How many countries are there that have the same name??? (Hint an integer less than one but not a negative number)
how many Scotlands can there be ? Well to quote Highlander “There can be only one.”

So your country table should just be country and continent - do you know any continents with the same name? Didn’t think so, so continents do not need an id either, just a name. I think Africa uniquely identifies which continent that is. Ditto Asia, Europe, etc.

So now your country table is reduced to just two columns - country and continent, country being the primary key. (and no continent table is needed either, unless you wish to use it as a look-up to populate a drop-down list for a select field in html.)
Now you do not need a join to get at the country name because it will be in the restaurant table already!

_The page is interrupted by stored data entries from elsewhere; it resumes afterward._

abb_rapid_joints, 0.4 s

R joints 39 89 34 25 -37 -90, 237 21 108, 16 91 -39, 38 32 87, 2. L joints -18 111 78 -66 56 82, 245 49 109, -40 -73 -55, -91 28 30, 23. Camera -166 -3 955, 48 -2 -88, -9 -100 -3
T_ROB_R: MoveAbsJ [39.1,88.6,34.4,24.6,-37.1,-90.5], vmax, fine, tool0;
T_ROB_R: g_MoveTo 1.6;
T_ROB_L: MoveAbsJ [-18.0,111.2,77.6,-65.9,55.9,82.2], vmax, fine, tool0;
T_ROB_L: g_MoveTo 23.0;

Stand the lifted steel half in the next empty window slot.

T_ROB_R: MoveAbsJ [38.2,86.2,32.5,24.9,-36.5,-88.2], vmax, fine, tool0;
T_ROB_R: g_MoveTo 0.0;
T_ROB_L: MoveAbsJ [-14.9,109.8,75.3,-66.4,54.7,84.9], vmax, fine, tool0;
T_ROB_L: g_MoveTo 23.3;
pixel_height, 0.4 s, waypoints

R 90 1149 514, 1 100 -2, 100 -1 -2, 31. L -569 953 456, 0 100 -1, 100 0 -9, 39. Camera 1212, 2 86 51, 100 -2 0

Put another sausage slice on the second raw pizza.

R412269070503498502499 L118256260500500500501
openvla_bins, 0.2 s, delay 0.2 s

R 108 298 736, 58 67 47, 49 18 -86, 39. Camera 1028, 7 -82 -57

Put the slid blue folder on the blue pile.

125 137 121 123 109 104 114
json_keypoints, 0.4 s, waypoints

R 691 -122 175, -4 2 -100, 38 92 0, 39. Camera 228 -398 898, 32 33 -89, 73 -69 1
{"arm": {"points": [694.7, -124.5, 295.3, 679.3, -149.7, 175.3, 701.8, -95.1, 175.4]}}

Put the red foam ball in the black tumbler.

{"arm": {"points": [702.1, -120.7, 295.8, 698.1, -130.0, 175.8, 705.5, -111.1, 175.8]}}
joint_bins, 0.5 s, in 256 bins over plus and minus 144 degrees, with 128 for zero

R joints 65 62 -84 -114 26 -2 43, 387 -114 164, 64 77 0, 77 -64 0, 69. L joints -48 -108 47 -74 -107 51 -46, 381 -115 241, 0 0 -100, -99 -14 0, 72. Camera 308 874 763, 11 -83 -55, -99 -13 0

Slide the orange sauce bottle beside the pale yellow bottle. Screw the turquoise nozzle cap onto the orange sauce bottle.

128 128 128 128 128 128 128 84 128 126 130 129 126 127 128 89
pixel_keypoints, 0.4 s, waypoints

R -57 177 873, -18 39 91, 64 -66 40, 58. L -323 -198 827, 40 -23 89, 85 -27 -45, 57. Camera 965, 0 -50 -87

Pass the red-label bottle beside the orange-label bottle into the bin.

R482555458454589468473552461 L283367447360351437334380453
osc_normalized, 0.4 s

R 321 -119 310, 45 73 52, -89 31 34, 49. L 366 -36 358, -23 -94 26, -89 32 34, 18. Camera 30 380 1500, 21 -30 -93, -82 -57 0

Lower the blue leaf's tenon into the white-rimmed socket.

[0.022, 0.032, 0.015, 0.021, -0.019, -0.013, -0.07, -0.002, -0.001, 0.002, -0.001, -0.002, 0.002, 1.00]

You are falling into the beginners trap of thinking that every table should have a numerical id, even when the actual item of interest has a uniquely identifying name.

“Simplify and add more lightness”

best analogy for primary keys ever

That’s all correct. Your restaurant table only needs a city id, because each city is already identified with a particular country and continent. When you select, you would join the city table to restaurant on the city id, the country table to city on country id, and the continent table to country on continent id.

This seems to be the old surrogate key vs natural key discussion. There’s no consensus about which is the best approach – even among experts. Here’s an article that seems to have a good pro/con list. Personally, I’m in the surrogate key camp (that is, always use an ID), mostly for the “keep business logic out of the keys” reason. For example, if one day a country changes its name, then it’s better if that country name isn’t littered throughout your database as foreign keys.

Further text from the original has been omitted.